Facilities managers can help light a competitive fire under their organization if it's dragging its feet on energy improvements, facilities management software company Accruent says in a white paper.
Money freed up through energy savings that goes into business growth can help organizations make more money, the paper says.
“Businesses that can improve their energy efficiency will reduce costs, even when prices remain high,” Accruent says in Building the Energy-Efficient Office. “This cash can be redeployed as they see fit, improving liquidity when others may be struggling to cover operating costs.” The paper was released in 2023 but takes on new relevance as facilities managers wrestle with cuts to their operating budgets.
If the organization lacks capital to replace or revamp outdated HVAC equipment or make other large improvements to the building and its systems, there are small-scale changes that can add up to savings, it says.
Unplug laptops.
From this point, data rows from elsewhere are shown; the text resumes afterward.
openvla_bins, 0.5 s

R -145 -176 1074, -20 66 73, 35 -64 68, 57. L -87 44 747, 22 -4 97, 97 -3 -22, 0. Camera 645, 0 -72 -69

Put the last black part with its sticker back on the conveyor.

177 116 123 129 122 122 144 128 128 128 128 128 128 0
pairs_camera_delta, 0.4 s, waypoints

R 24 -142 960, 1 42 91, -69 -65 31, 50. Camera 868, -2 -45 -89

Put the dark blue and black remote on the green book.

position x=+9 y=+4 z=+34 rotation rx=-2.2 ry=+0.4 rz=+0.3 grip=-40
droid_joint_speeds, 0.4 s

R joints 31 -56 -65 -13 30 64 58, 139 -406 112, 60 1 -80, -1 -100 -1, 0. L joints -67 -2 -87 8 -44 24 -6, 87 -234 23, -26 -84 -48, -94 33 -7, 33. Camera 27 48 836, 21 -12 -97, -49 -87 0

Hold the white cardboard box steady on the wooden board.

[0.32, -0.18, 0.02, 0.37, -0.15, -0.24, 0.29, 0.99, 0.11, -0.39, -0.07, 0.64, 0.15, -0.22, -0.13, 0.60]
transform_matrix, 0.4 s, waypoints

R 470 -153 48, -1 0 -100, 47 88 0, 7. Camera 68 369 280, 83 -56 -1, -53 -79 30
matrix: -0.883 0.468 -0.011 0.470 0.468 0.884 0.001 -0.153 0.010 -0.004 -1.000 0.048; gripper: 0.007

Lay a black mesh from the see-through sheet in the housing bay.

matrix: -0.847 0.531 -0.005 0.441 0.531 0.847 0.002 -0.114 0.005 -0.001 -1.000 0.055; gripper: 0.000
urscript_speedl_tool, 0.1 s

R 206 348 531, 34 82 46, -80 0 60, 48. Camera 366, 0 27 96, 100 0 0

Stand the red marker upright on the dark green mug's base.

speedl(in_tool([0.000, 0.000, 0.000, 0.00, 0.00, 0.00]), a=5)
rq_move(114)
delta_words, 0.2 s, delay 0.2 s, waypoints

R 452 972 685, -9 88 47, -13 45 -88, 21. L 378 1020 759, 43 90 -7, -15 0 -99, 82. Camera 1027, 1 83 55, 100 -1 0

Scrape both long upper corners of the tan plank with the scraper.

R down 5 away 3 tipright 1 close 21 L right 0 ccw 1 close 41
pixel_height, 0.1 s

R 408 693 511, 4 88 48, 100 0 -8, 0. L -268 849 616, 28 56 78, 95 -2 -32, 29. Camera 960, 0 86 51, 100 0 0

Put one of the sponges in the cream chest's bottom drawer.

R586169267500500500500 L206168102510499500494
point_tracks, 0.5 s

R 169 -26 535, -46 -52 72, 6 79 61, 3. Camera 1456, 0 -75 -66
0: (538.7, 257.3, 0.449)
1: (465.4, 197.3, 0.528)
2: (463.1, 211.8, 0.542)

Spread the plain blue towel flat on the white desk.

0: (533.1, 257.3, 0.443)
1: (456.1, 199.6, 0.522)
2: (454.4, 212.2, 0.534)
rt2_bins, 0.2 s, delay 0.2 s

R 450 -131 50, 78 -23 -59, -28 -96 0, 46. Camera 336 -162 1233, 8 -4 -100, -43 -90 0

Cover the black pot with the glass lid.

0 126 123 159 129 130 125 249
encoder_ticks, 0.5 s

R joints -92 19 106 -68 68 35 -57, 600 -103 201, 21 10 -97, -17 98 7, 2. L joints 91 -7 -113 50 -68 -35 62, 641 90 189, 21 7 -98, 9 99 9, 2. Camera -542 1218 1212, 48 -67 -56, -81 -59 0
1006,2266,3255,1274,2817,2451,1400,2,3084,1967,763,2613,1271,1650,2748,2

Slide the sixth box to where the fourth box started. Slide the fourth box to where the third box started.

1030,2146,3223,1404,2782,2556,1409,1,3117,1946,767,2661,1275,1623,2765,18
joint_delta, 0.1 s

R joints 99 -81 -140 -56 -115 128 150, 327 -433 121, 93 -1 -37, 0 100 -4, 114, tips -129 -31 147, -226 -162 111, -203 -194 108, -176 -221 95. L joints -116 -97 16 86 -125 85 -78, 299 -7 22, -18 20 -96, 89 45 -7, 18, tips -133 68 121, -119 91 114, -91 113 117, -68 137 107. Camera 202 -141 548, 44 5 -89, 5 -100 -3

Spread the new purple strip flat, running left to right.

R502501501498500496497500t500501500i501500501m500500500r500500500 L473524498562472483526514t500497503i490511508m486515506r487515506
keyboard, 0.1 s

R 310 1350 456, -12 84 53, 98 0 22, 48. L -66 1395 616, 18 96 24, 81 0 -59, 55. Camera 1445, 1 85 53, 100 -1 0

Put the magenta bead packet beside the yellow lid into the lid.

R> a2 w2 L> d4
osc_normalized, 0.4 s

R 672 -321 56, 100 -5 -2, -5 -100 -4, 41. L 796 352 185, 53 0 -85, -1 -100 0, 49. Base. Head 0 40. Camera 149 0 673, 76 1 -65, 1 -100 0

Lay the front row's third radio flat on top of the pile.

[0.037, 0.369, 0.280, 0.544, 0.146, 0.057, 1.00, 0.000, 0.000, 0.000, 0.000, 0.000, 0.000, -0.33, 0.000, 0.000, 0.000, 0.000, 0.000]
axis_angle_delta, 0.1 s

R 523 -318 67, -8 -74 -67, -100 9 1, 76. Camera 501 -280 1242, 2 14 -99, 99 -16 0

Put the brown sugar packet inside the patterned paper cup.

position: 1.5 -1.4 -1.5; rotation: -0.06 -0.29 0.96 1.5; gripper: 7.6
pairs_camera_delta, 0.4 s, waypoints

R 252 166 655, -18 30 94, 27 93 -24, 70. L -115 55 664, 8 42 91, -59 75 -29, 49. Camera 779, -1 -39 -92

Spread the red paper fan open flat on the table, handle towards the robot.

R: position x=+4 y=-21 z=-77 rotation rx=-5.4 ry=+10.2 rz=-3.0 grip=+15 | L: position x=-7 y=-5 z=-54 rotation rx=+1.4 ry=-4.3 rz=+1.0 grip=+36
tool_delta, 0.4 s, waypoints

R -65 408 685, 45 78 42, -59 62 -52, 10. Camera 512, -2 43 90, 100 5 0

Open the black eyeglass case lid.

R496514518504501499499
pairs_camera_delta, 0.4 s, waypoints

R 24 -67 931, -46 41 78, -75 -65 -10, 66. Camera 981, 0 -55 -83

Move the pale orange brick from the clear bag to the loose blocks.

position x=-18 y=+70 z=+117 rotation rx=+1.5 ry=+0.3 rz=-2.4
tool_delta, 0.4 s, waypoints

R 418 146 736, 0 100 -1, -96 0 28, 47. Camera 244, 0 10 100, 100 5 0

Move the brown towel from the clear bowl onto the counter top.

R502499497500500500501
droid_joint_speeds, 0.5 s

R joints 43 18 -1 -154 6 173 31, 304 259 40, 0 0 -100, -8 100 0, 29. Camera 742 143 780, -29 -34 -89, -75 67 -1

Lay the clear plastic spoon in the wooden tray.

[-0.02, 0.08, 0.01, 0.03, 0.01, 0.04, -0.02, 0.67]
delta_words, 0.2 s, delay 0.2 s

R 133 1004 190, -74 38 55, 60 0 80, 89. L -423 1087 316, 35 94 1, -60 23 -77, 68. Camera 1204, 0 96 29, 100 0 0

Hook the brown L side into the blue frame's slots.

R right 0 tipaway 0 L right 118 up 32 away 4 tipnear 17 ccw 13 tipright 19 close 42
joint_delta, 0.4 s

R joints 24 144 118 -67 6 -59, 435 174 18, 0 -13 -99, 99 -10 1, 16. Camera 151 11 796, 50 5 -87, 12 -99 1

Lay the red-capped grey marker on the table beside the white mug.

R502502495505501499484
An organization with a policy for employees to unplug portable devices when not in use can save several dollars a month for each laptop and tablet. “Multiply [that] by a workforce of 100 people, and it starts to add up,” the paper says. Turning off office equipment rather than leaving it on standby can help, too.
Update food and beverage appliances. Office kitchens tend to have the same appliances as households. Replacing them with smart appliances that shut down when not in use can generate savings. “Smart hot water taps, for example, use up to 55% less power on standby and can be combined with scheduling controls to manage energy use,” the paper says.
Keep IT systems well-maintained. Computers, printers and other IT equipment are the biggest energy consumers behind building systems, the paper says. If the equipment isn’t working properly, it can take more energy to operate them than it ordinarily would. Even if employees avoid using them, the equipment will still consume energy if they’re left plugged in.
Be smart about lighting. Switching to LED lights is a start, if that hasn’t been done yet, but that by itself won’t generate maximum savings. Turning them into smart lights that go on and off based on occupancy can further boost savings. That’s particularly important if cleaning crews work at night. “If cleaners only enter the building when the rest of the occupants have gone home, energy use is sustained for a longer time,” the paper says. If the lights go on and off as cleaning crews move about the building, that saves energy by not “having the whole building or floor lit up.” Daylight blinds can help, too. These let employees maximize natural lighting without creating glare.
Manage ventilation. A third of a building’s heat is lost through ventilation, the paper says. Having the system on an automatic schedule can be a problem if the system can’t sync up with the weather when it turns cold or hot unexpectedly. “An unseasonable heatwave could leave occupants opening windows without being able to adjust the heating,” the paper says. So, it’s better to be hands on in managing ventilation.